Why Every Merchant Now has to be an E-commerce Merchant

Nicholas Ferrari on 02/9/2021
Consumer preferences have shifted to shopping and ordering online, and businesses need to meet their demands.

The year 2020 will go down in history for many firsts. The first pandemic most people have lived through, the first time protective face masks became as commonplace in America as they’ve been in Asia, and the first time retailers ran out of viable excuses for not operating as e-commerce merchants.

As the coronavirus pandemic descended on the U.S. last year and shut store doors nationwide, restaurants and retailers found themselves casting for alternatives to a revenue stream that was quickly running dry. Restaurants fortunate enough to have the foresight to evolve into e-commerce merchants when it mattered most benefited from the sudden surge in online ordering.  And shoppers embraced new ways of retrieving purchases placed online, whether from the safety of their cars via curbside service or limiting the amount of time spent inside brick and mortar, courtesy of buy online, pickup in store (BOPIS) services.

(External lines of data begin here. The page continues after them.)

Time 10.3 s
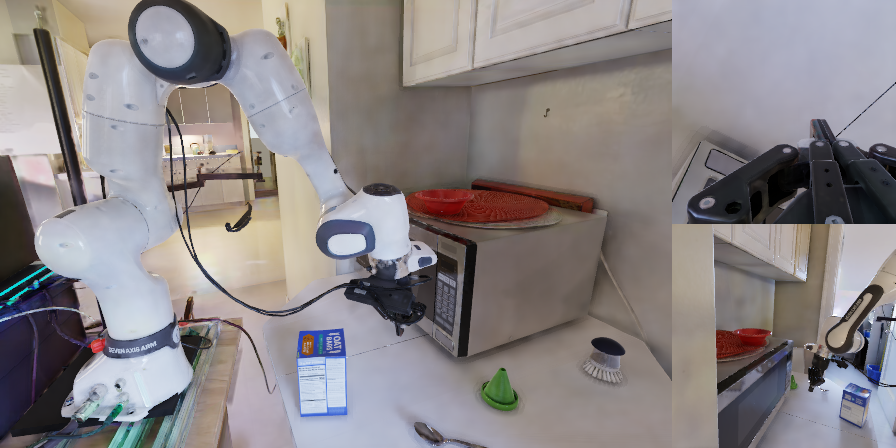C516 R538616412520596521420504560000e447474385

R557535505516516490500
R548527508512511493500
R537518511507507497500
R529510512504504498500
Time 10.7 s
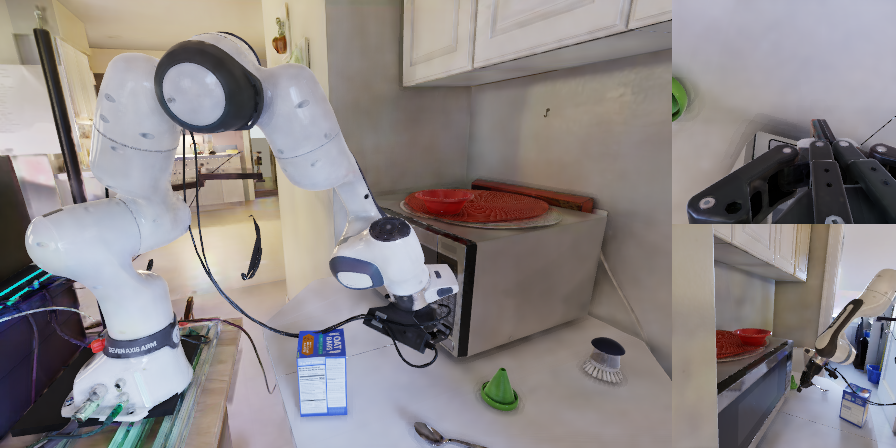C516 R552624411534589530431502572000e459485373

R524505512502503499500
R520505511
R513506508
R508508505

How Rapid Changes Impacted Payments

Naturally, you’re wondering how this rapidly shifting landscape affects the world of payments. For one, it means merchants can no longer survive on a bare-bones payment platform. Businesses serving the modern consumer must offer the flexible and feature-rich experience that savvy shoppers require. The right platform not only will be able to manage the standard card-present transactions but must also provide payment gateway functionality that makes card-not-present transactions a breeze for consumers embracing the convenience of the web.

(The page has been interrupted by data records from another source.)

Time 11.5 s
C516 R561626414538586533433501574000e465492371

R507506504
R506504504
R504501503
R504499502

There’s a good reason why e-commerce merchants—which in reality is now every merchant—need one system to do it all. A single, unified point-of-sale solution simplifies reporting and reconciliation, reducing the complexities of managing multiple platforms for each task. The more systems merchants have to touch, the more likely they are to introduce errors and inefficiencies—and no one wants technology to make their lives a hassle.

Online, In-Store

Of course, not every consumer is making all purchases online, but their preferences for in-store payments also changed. COVID-19 sent contactless payments soaring. According to the National Retail Federation, 69 percent of retailers have seen an uptick in “no-touch” payments. About 20 percent of consumers made a tap-and-go payment for the first time during the pandemic, but merchants without NFC-enabled technology are also able to use text-to-pay and QR code payments, leveraging digital payment portals, to create touchless experiences.

Still Finding the Way

More than 10 months into the pandemic, businesses are still coming to grips with operating through lockdowns and reopenings—the fits and starts that make uncertainty the sole constant in a state of unending change. If nothing else, COVID-19 has laid bare the urgent need for businesses to become e-commerce merchants in an effort to ensure their survival when the post-pandemic dust settles. In-person business is likely to return one day as the primary revenue driver for some, but for now, relying on a storefront presence for sales won’t make ends meet.

The coronavirus crisis fanned the flames of a consumer-led digital revolution that overnight leaped from “someday” status to “right now” urgency. No matter what happens tomorrow and the consumer whims that may come and go, businesses must equip themselves with a payment platform that can withstand the winds of change, however they blow. Merchants that give themselves an e-commerce—or better, omnichannel—makeover now will be secure in the knowledge that they’ve laid the foundation for success, whatever the future should bring.